A shift toward agency for adoptees has led to more readily available resources, says Ghublikian, like gatherings, support groups, film, and literature. McKee, while conducting research for her new book, Adoption Fantasies: The Fetishization of Asian Adoptees From Girlhood to Womanhood, has also noticed a shift in resources for adoptees, by adoptees.  Memoirs like Shanon Gibney’s The Girl I Am, Was, and Never Will Be and Jenny Heijun Wills’s Older Sister. Not Necessarily Related: A Memoir have given adoptees new access to community and language. McKee is particularly excited about the forthcoming YA anthology of adoptee short fiction, When We Become Ours.
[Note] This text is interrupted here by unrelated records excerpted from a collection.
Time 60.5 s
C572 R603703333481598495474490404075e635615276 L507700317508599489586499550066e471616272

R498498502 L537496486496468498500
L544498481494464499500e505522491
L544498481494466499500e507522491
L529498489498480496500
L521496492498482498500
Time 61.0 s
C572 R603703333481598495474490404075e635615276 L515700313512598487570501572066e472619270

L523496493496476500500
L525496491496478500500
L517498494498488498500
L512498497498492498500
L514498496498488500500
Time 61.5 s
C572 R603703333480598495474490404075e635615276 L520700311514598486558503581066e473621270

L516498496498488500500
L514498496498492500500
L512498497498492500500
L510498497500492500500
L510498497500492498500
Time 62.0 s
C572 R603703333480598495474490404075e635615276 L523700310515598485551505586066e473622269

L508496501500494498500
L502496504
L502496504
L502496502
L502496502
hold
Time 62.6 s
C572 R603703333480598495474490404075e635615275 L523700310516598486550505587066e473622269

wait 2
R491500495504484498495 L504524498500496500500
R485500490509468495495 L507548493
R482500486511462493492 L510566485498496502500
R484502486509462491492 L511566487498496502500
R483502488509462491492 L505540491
Major films, such as Return to Seoul, that feature adoptee characters in all their nuance have also helped make adoptees feel like they have more agency and are less alone.  “We're still seeing a shift in terms of how adopted voices are being listened to and amplified," McKee says. "It's not just that we're seeing more adoptees writing memoirs adoptees have been writing memoirs for decades. That's not new. What is new is the content within them the more nuanced or complex conversations about adoptive communities.”
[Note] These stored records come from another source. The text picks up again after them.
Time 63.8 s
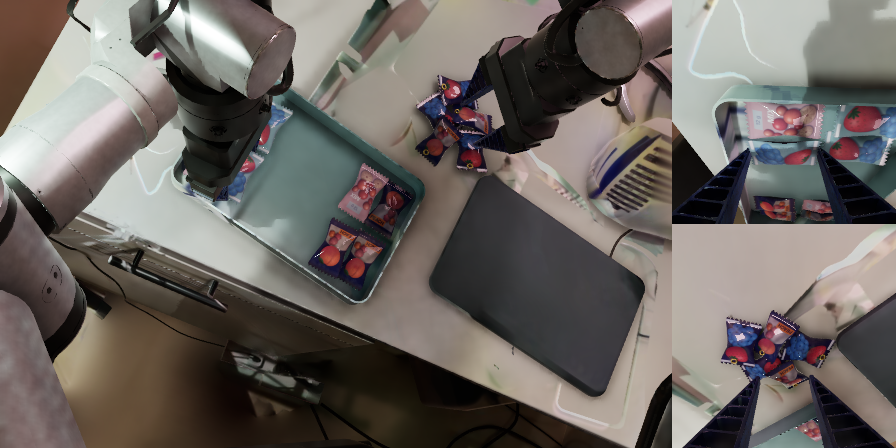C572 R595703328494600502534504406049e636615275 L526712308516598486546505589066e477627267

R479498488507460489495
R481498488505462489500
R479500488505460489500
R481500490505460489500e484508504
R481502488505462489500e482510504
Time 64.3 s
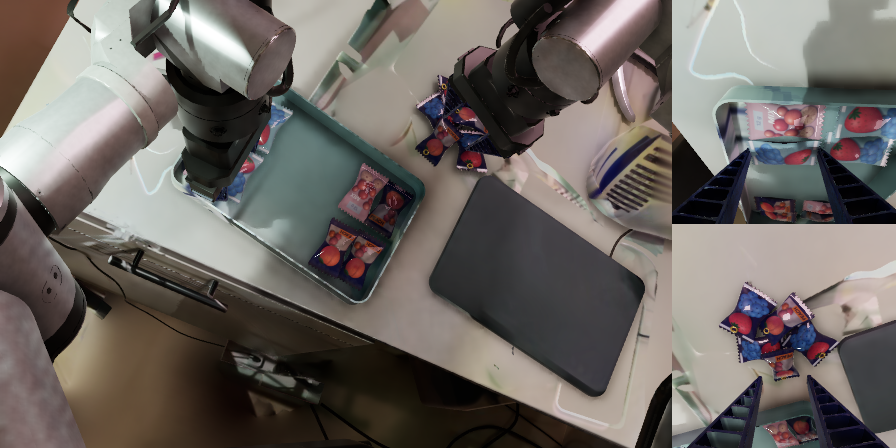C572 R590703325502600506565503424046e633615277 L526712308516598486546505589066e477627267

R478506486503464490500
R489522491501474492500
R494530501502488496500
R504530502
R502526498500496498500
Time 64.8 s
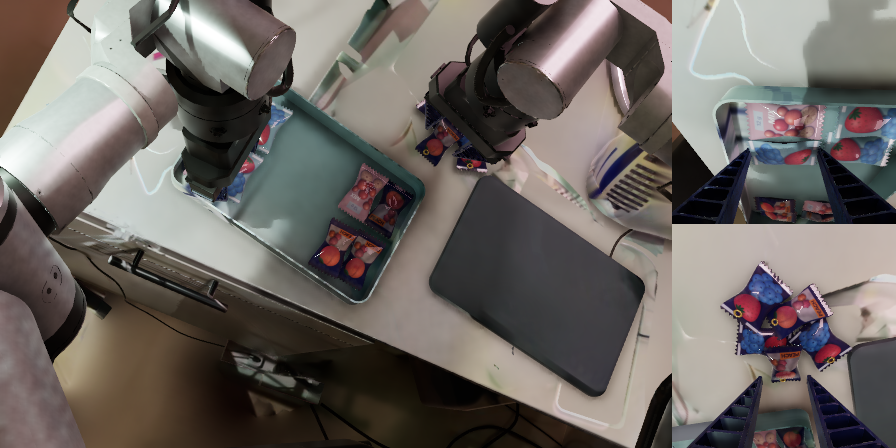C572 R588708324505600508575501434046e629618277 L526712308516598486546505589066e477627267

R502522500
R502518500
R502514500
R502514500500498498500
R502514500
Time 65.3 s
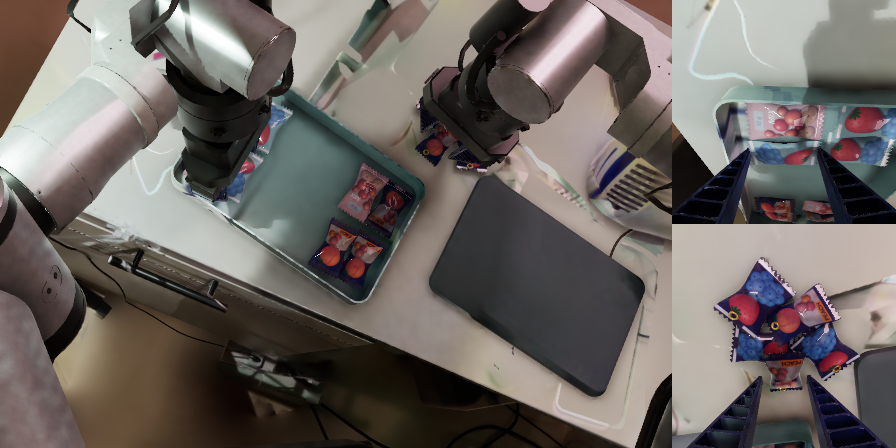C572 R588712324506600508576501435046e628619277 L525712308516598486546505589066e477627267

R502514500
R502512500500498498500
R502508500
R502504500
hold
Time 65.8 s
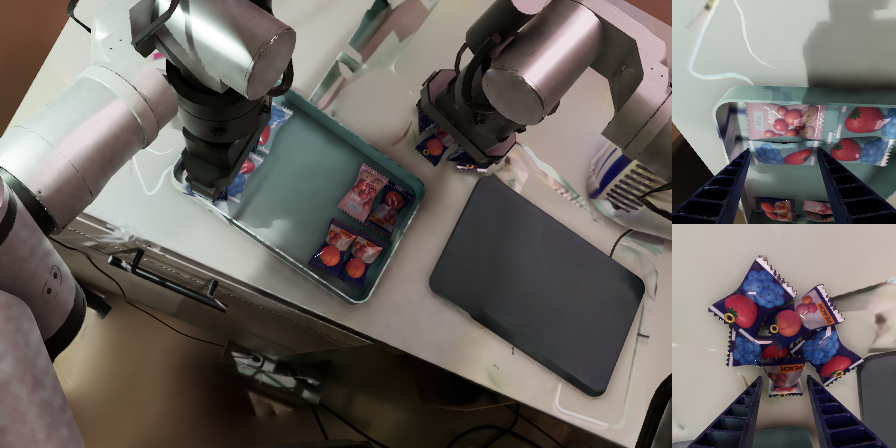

Social media, McKee points out, has also provided a space for adoptees to connect with one another and share their experiences: “Adoptees on social media have a huge voice, whether it's adoptee Twitter, adoptees on TikTok, adoptees on Instagram, there is a growing community. So even if you may not be having these conversations in real life with your friends, there are other avenues to start exploring identity in ways that may feel more comfortable to you.”

Through reflection and conversation with other adoptees, McCabe has gained more confidence and become more comfortable with herself. The poet wants other adoptees to know that it’s okay to push back on society’s assumptions, and that there are many ways to break out of narratives that seem pre-written for us. Adoptees are often told our adoptive parents relinquished us because they really did love us and wanted a better life for us, but this idea as well as feelings of abandonment can bring about significant attachment anxiety.  Says McCabe, "Two things were revolutionary for me: Learning the idea that, for us, we are taught love means leaving. Knowledge of this really helped me adjust how I think, my understanding of how I've been in relationships and also to understand why I've been existentially terrified of dying alone for so long. The other thing," McCabe continues, "is we are entitled to the information around our history. It’s not wrong of us to want to know where we come from, because everyone else has that.”